The beginning of the COVID-19 pandemic illustrated the insufficiency of States’ public health laboratory testing capacity and surveillance activities. What specific problems contributed to the challenges many States encountered? Which problems remain to be addressed by Congress, and what solutions might Congress pursue to enhance public health laboratory testing capacity and surveillance?

It is now all too well documented that the governmental public health system’s data infrastructure, particularly at the state and local level, is lacking. As you are aware, the Health Information Technology for Economic and Clinical Health Act (HITECH) left out incentives for governmental public health to modernize their electronic records systems. A continued investment over the next decade at the CDC that provides funding to directly support state, local, tribal, and territorial health departments would transform today’s public health surveillance into a state of the art, secure, and fully interoperable system.

An immediate, large, and sustained tranche of federal funding must reach local jurisdictions as well, to enable 21st century data infrastructure and strengthen information sharing from the federal to local level. Further, a state and/or local match should be considered to ensure that jurisdictions do not cut their own investments due to an influx of federal dollars. This investment should support not only updating/upgrading of technology, but also support simple articulated needs for things like laptops to enable telework. Several local jurisdictions, for example, could not get permission from their states to use federal dollars to purchase laptops so that staff could work from home during the pandemic response. Federal guidelines must direct the states to be as flexible as possible when distributing dollars to locals and mandate a detailed accounting of how dollars are allocated and in what time frame(s).

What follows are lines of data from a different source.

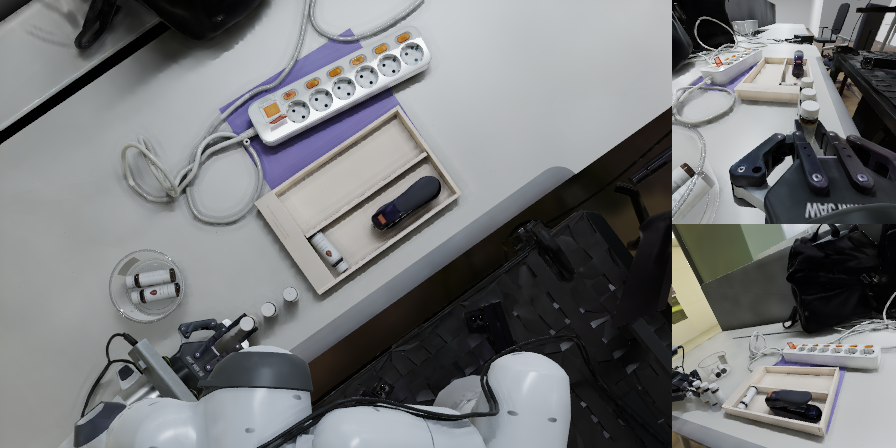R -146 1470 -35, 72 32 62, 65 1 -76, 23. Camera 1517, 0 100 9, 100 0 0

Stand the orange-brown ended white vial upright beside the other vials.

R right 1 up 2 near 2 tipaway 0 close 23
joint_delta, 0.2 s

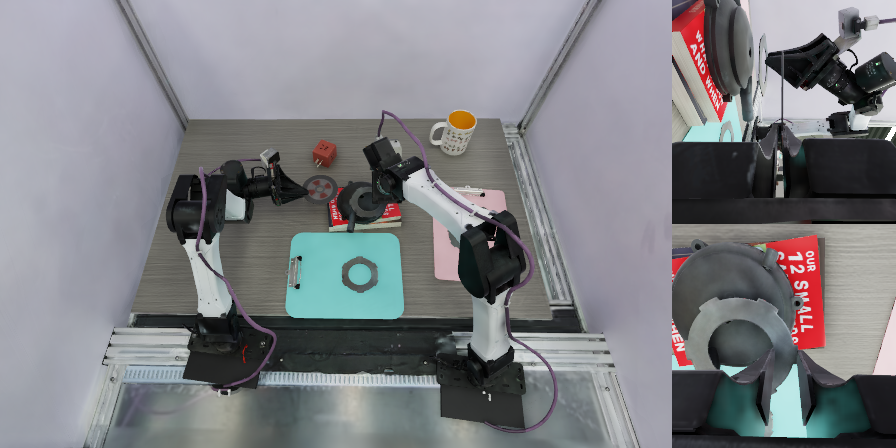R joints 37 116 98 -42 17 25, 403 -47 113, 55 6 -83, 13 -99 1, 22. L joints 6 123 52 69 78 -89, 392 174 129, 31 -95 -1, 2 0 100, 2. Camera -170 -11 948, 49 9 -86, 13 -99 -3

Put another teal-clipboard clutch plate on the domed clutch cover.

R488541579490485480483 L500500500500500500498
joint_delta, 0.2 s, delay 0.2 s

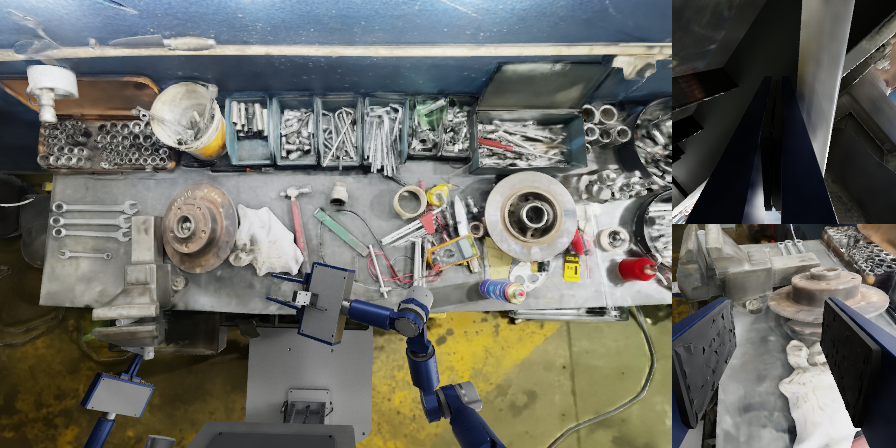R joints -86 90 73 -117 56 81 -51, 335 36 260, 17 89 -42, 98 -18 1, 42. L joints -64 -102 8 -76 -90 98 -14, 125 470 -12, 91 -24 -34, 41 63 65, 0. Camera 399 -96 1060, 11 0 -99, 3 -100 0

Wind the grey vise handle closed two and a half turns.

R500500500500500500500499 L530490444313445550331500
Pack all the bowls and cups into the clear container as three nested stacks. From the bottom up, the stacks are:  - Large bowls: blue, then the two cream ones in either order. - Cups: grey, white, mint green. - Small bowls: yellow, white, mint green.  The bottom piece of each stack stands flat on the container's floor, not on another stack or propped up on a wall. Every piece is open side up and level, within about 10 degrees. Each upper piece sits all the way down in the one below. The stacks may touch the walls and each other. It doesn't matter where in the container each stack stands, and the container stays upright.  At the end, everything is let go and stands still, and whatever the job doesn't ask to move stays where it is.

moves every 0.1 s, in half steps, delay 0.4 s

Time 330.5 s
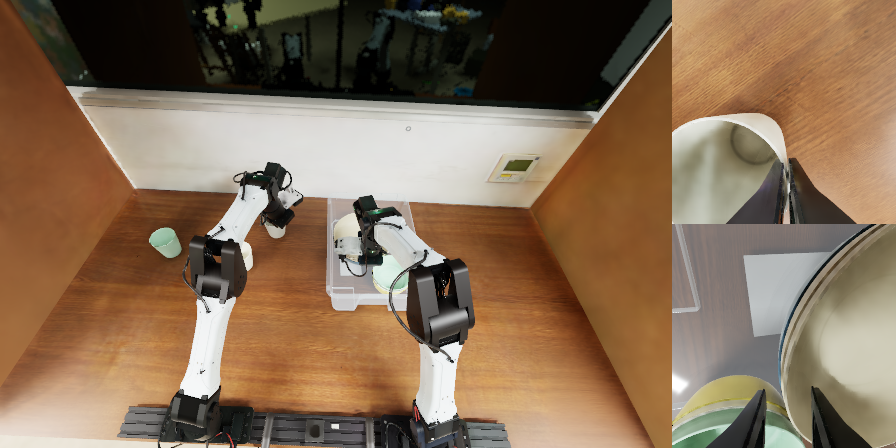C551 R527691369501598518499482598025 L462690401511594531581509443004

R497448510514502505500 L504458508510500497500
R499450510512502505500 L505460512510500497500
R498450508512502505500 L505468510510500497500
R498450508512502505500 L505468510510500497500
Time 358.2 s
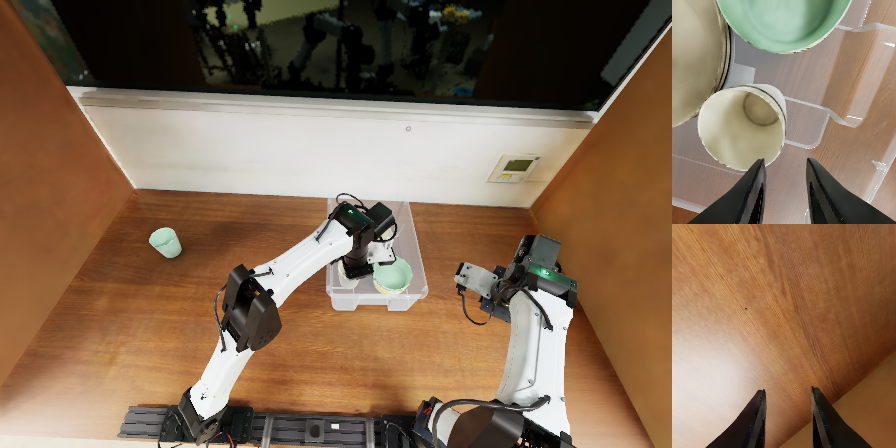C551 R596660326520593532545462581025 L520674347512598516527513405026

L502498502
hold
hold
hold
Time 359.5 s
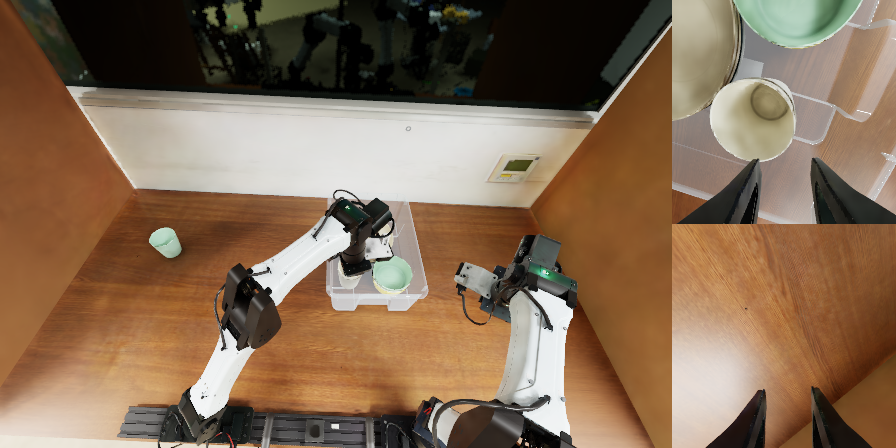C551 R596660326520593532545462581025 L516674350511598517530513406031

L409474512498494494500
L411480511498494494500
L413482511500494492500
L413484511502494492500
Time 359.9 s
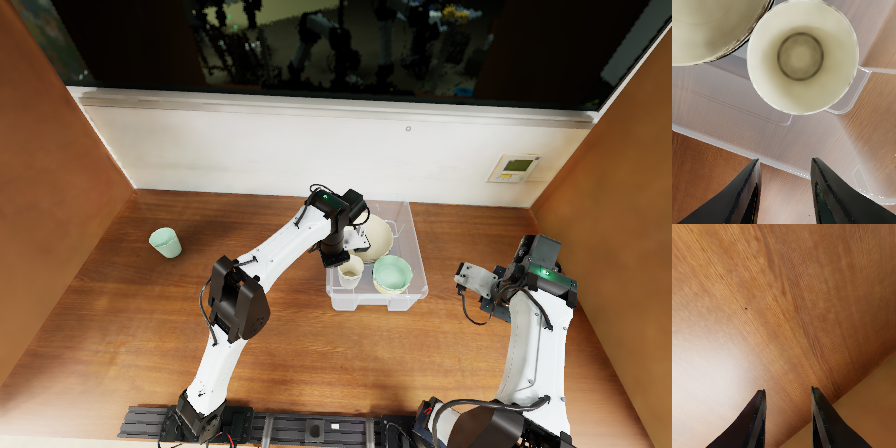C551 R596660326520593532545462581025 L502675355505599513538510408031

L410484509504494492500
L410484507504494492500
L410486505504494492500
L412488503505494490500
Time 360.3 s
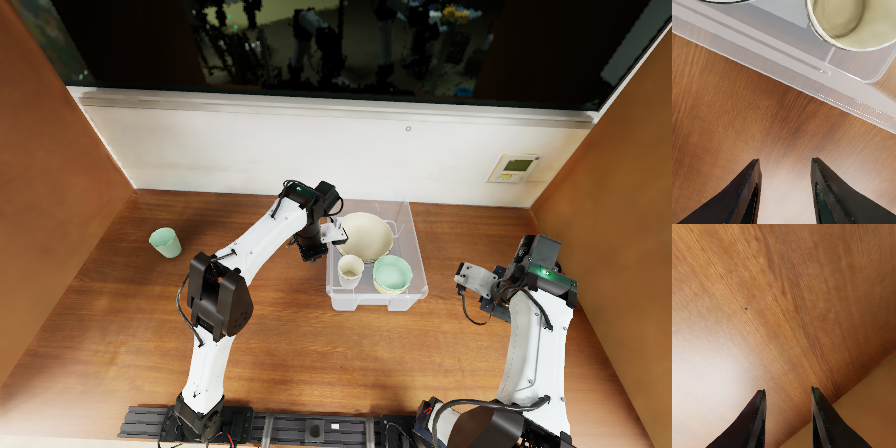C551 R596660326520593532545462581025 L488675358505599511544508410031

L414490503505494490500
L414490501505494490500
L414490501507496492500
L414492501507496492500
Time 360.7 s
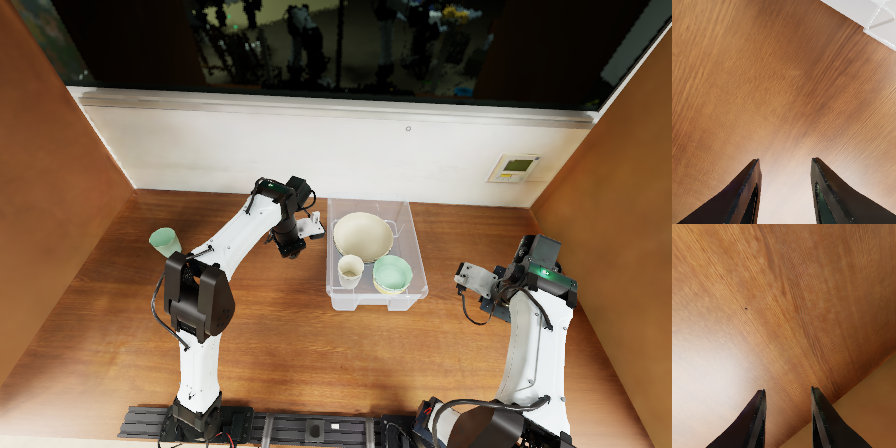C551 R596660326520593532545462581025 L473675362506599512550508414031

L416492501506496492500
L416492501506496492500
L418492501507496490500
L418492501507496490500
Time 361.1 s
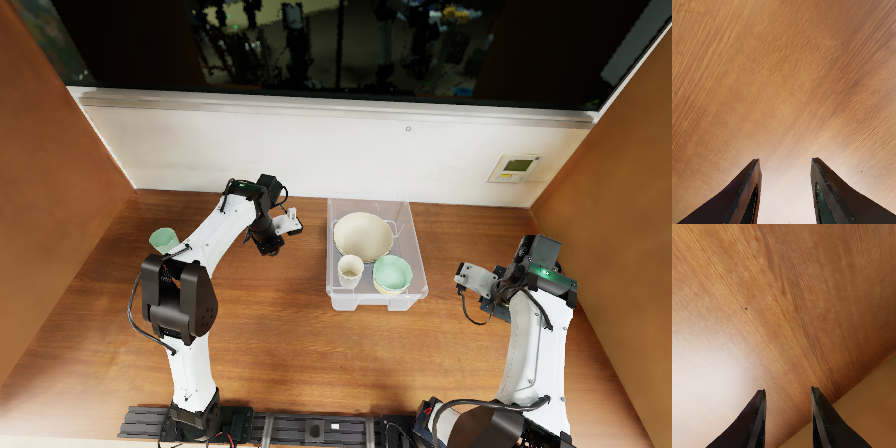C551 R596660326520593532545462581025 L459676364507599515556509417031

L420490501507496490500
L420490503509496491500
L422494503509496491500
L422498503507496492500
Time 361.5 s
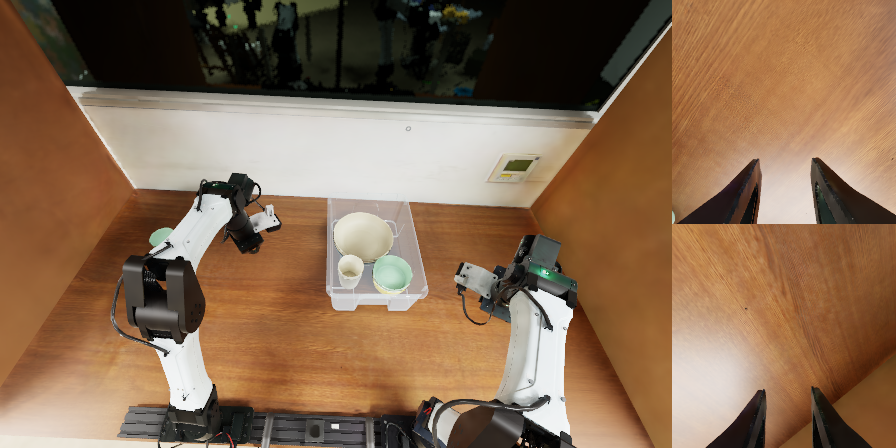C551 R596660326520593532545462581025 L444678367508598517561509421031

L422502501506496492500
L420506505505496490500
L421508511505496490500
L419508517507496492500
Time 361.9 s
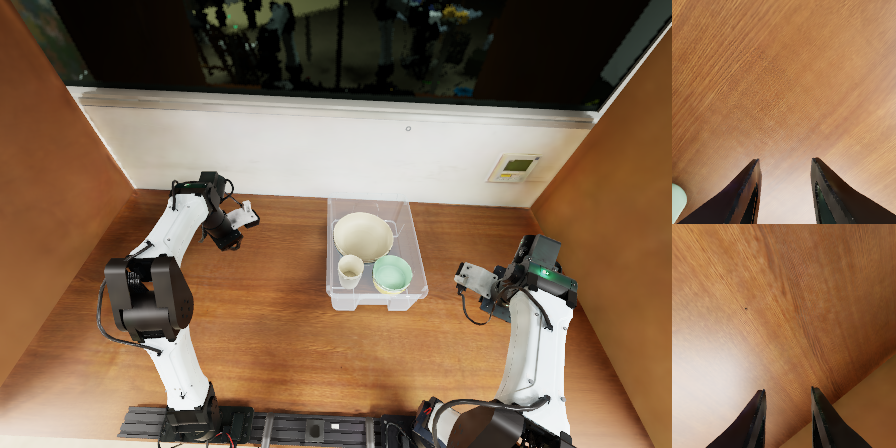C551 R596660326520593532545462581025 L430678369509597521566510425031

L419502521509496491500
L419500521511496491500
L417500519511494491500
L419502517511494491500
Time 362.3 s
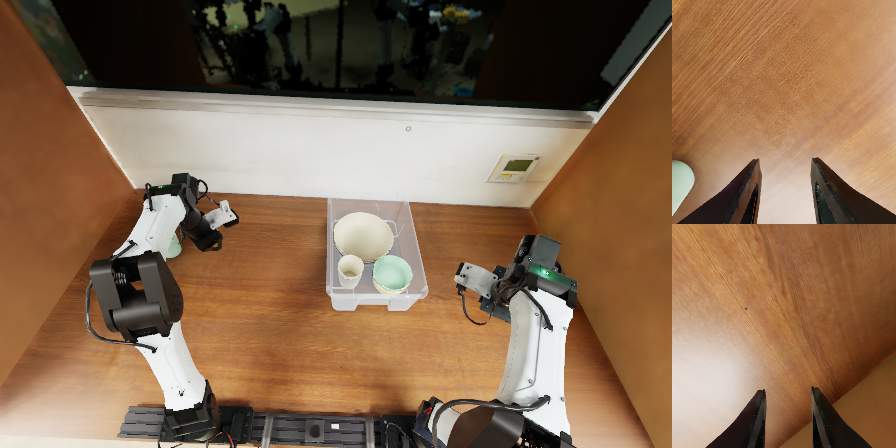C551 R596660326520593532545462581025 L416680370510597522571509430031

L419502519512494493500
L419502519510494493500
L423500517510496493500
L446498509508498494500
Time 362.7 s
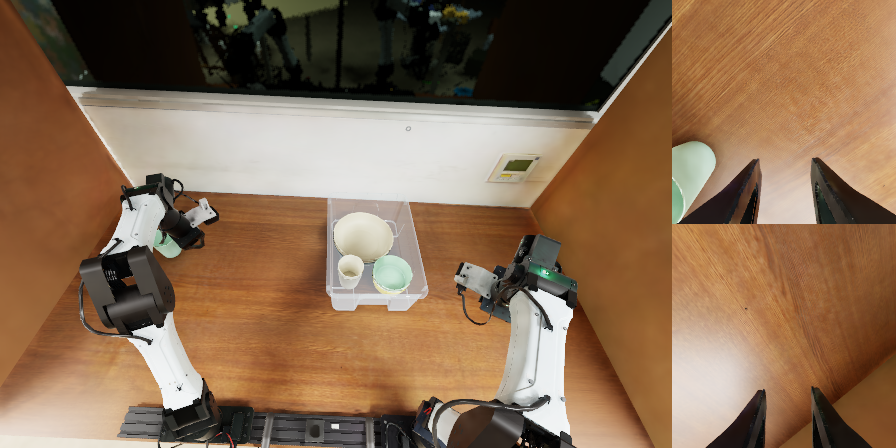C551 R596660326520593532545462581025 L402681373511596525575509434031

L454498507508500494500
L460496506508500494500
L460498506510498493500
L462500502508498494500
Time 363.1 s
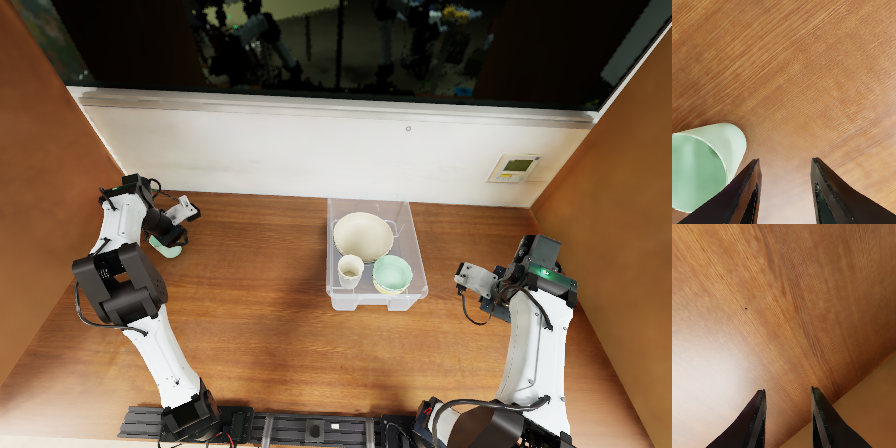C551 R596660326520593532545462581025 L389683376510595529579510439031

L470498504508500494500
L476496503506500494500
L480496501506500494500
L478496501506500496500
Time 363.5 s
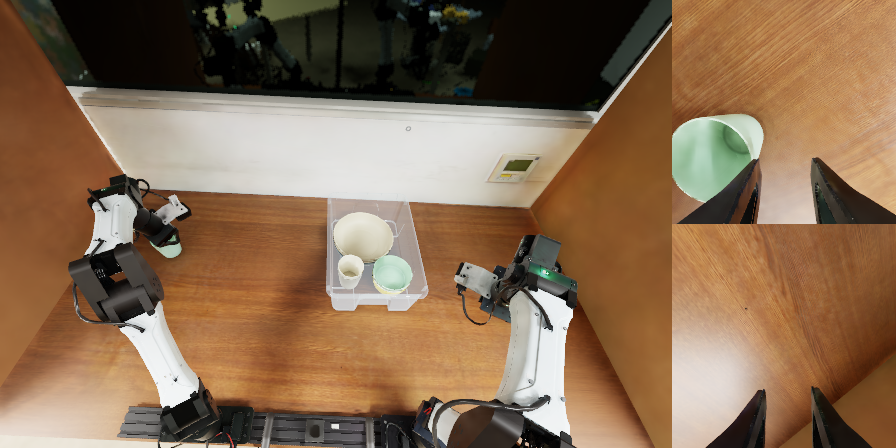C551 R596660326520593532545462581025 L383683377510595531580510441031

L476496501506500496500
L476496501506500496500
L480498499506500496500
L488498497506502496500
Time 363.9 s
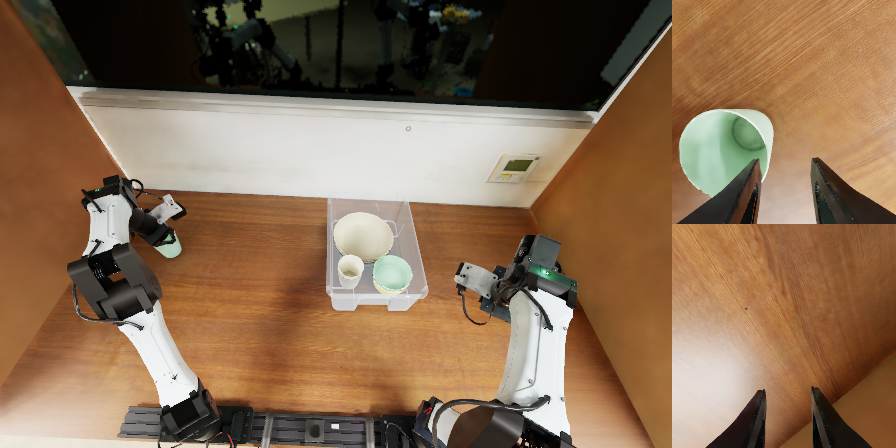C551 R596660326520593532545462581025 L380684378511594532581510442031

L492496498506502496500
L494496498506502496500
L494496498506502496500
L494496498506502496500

As noted above, data modernization efforts must also include support for state and local vaccine registries for adults, which are woefully underfunded and underutilized. We need to build a national registry with timely and accurate data that includes information on sex, age, and race/ethnicity. Federal funding should also support development of response tools and software (e.g., inventory management, contact tracing) that are available to effectively support the critical work of public health at the local level.

There are five core data systems that support the public health surveillance enterprise: National Notifiable Disease Surveillance System (NNDSS), Electronic Case Reporting (ECR), Syndromic Surveillance, Electronic Vital Records System, and Laboratory Information Systems (LIS). These systems need modernization now to protect the health security of all Americans. It took CDC a very long time to stand up syndromic surveillance during this outbreak, using their flu and other similar surveillance systems. Even so, the capacity to do this kind of surveillance at the state and local level varies greatly across the country. Sufficient information exchange between local health departments and health systems/hospitals is also still lacking.

Congress should also instruct the CDC to evaluate the current electronic lab reporting system. Demographic data was, and still remains, challenging to collect, which, according to some, is due to existing electronic lab reporting systems. CDC should assess and report to Congress the status of these systems, and dollars should be provided to upgrade the systems as necessary.

Federal entities need to take both federal capacity and local health department experiences into account when making future recommendations in order to accurately detect emerging infectious diseases. For example, many large local jurisdictions are in favor of a centralized data collection tool and technology systems with standardized capacity metrics, immunization records, and definitions, and would be eager to collaborate with the CDC and partners to ensure this tool is created in such a way that its uptake will be swift and effective.

The COVID-19 pandemic highlighted the need for agile, adaptable public health agencies unencumbered by activities and actions beyond the scope of their core mission. a. What reforms can be made to modernize and streamline Federal public health agencies? b. What reforms, if any, are needed to Federal public health agencies to ensure an unencumbered, agile, and adaptable public health response? What actions covered by such agencies fall outside the scope of their core missions and should be moved, repealed, streamlined, or otherwise addressed?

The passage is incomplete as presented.